Note that in my case, I want netcoreapp1.0 – if you need netcoreapp1.1, you’d probably install dotnet-sharedframework-microsoft.netcore.app-1.1.2.

So, aside from comments etc, my new Travis configuration will look like this:

language: csharp
mono: none
dotnet: 2.0.0
dist: trusty

addons:
  apt:
    sources:
    - sourceline: 'deb [arch=amd64] https://packages.microsoft.com/repos/microsoft-ubuntu-trusty-prod trusty main'
      key_url: 'https://packages.microsoft.com/keys/microsoft.asc'
    packages:
    - dotnet-hostfxr-1.0.1
    - dotnet-sharedframework-microsoft.netcore.app-1.0.5

script:
  - build/travis.sh

I can now build with the 2.0 SDK, and run tests under both netcoreapp1.0 and netcoreapp2.0.

I’m hoping it’s just as simple on AppVeyor when that supports 2.0 as well…

Upcoming speaking engagements

I’ve got a few speaking engagements coming up that I thought it might be worth publicising a bit further. They’re all within just over a week of each other, which is going to be somewhat tiring, but…

Here they are, in chronological order:

Progressive .NET 2017

Progressive .NET 2017 will be held on September 13th-15th in London.

The agenda is already available, and looks pretty awesome. I’d go into details of who I’m most looking forward to hearing, but it’s too tricky to rank talks with that line-up… Of course, I’m mostly looking forward to catching up with people afterwards. (In particular Carl and Richard, whose talk I won’t be able to attend without leaving my own audience somewhat disappointed.)

This is my most Google-centric talk of the three – it’ll show how you can get going on ASP.NET Core in Google Cloud Platform, with both AppEngine Flexible Environment and Google Container Engine. Basically, I get to show off what my team’s been working on for the last couple of years, which is always fun… although this talk is more about the tools than the libraries I specifically work on.

My colleague Mete Atamel will be approaching a related topic from a different angle – he’ll be going into more detail on the ASP.NET Core + Docker + Kubernetes stack.

.NET Conf

.NET Conf is a on September 19th-21st. It’s free and virtual, so there’s basically no barrier to entry here. The precise agenda has yet to be announced, but the speakers shown so far are stellar.

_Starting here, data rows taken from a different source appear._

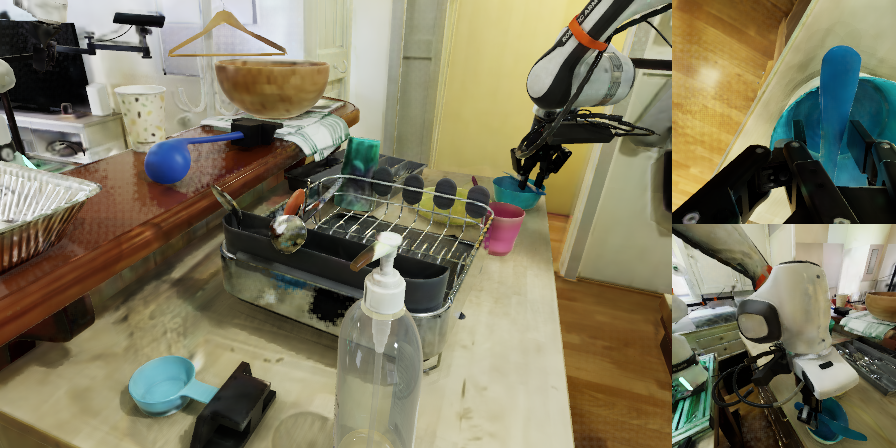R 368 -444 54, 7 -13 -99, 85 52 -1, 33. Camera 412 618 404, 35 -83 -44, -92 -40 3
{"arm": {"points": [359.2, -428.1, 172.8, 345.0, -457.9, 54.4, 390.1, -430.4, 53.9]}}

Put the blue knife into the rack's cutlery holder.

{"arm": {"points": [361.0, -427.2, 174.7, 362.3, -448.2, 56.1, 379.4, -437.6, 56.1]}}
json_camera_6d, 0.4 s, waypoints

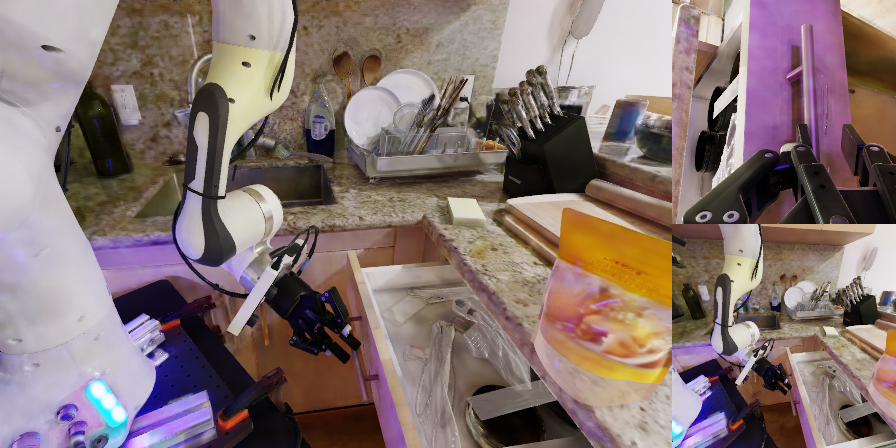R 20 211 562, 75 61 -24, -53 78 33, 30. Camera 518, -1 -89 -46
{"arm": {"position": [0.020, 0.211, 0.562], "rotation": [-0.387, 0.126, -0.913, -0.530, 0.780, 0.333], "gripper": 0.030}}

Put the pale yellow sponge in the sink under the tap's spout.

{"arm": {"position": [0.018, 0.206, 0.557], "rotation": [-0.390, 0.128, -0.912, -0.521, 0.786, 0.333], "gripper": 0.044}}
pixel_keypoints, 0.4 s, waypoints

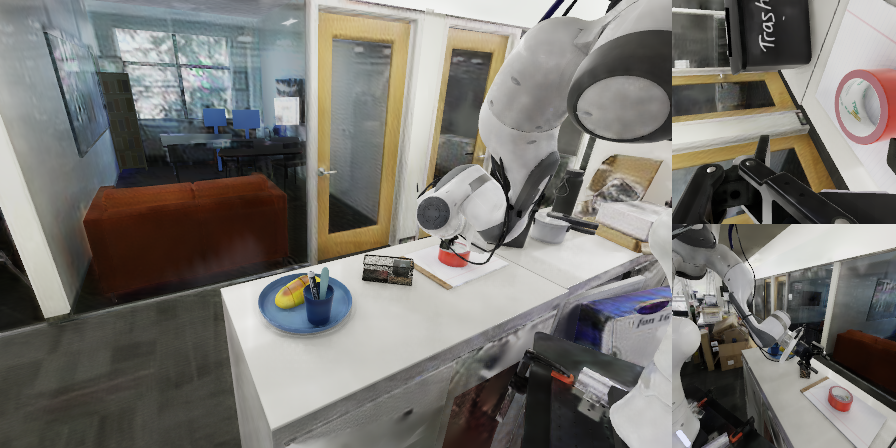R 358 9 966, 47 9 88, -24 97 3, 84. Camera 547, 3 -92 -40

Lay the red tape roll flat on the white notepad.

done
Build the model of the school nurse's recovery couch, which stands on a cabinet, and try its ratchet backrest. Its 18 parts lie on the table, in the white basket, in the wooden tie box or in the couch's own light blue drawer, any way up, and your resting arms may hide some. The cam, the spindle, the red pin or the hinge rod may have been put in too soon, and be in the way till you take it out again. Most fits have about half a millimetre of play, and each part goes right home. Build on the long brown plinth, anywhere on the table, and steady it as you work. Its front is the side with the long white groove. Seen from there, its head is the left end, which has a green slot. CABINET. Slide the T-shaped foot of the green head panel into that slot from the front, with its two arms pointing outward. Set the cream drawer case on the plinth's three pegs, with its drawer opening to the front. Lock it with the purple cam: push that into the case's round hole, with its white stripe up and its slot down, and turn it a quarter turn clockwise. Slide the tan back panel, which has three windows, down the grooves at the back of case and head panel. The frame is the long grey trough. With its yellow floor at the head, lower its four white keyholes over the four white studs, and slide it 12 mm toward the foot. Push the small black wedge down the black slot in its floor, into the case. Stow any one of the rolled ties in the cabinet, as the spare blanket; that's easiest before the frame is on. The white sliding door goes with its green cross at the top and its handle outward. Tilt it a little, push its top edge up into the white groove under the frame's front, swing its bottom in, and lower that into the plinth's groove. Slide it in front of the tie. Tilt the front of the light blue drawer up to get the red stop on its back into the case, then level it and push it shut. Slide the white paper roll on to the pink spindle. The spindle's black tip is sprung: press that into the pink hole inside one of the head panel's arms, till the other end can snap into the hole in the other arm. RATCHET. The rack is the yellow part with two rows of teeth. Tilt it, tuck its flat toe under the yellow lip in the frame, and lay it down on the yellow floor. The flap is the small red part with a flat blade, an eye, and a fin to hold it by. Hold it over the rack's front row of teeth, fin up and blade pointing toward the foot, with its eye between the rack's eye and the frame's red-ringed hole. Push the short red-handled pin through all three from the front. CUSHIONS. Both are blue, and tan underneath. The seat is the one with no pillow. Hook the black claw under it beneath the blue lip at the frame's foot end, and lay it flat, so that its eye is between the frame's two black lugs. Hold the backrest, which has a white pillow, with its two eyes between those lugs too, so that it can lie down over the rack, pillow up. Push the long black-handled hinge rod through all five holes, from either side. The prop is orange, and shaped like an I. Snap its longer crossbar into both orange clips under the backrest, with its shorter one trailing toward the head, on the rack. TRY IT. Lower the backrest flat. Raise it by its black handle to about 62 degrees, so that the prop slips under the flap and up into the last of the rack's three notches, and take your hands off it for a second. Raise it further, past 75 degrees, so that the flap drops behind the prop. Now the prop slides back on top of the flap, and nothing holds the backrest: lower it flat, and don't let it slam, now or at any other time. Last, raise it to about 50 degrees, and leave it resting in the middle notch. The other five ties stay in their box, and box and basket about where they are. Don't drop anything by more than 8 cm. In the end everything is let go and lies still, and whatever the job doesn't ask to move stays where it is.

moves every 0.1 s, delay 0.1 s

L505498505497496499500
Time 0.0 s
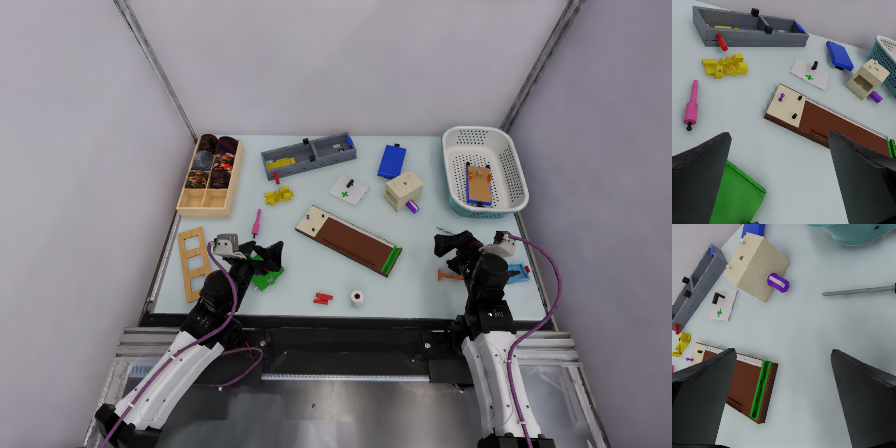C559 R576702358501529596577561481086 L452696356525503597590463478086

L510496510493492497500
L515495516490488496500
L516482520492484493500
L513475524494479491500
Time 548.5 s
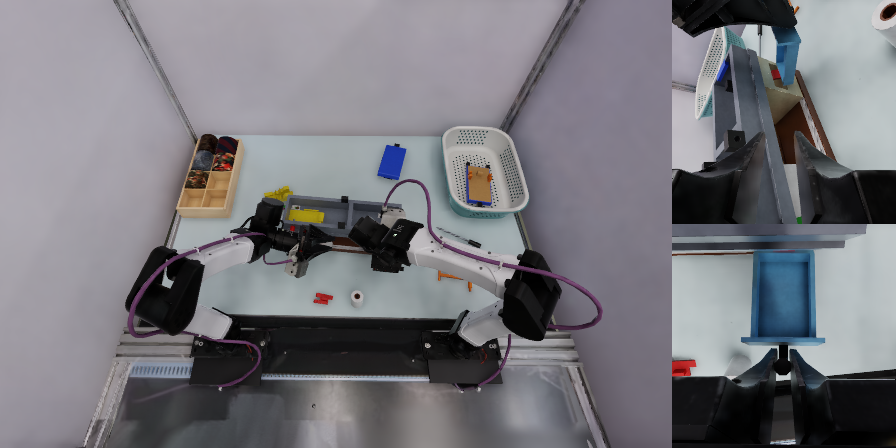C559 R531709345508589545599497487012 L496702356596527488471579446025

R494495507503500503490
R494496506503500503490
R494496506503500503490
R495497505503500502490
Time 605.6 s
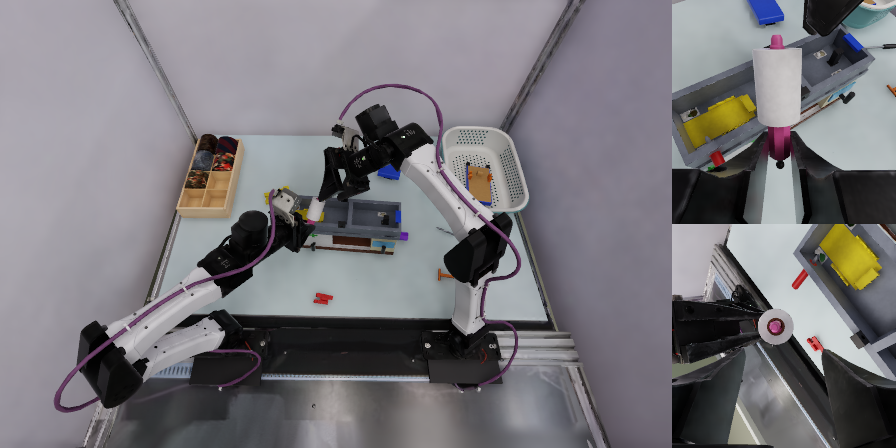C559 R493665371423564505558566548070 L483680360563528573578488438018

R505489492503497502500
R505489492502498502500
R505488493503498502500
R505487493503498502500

My talk for .NET Conf will be on diagnostics and problem solving: the path from “Something isn’t working” to “Here’s a great, well-researched Stack Overflow question” or “Ah, that’s what was wrong, and I fixed it!” Finding that path is a skill I’m passionate about – expect to hear more from me in all forms over the next few years. (Now that Noda Time is “mostly done” it’s probably going to be my next big goal in personal time.)

Developing a Digital Future

Developing a Digital Future is a one day conference in Moldova, hosted by Amdaris on September 21st.

I’m delighted to be giving the keynote, whose subject will be the name of the conference. What will tech be like in 5, 10, 20 years? How will it change society? How will our jobs as software engineers be different as a result?

In the afternoon, I’ll be doing a round-table event for a subset of attendees – live coding, answering attendee questions etc. Lots of fun!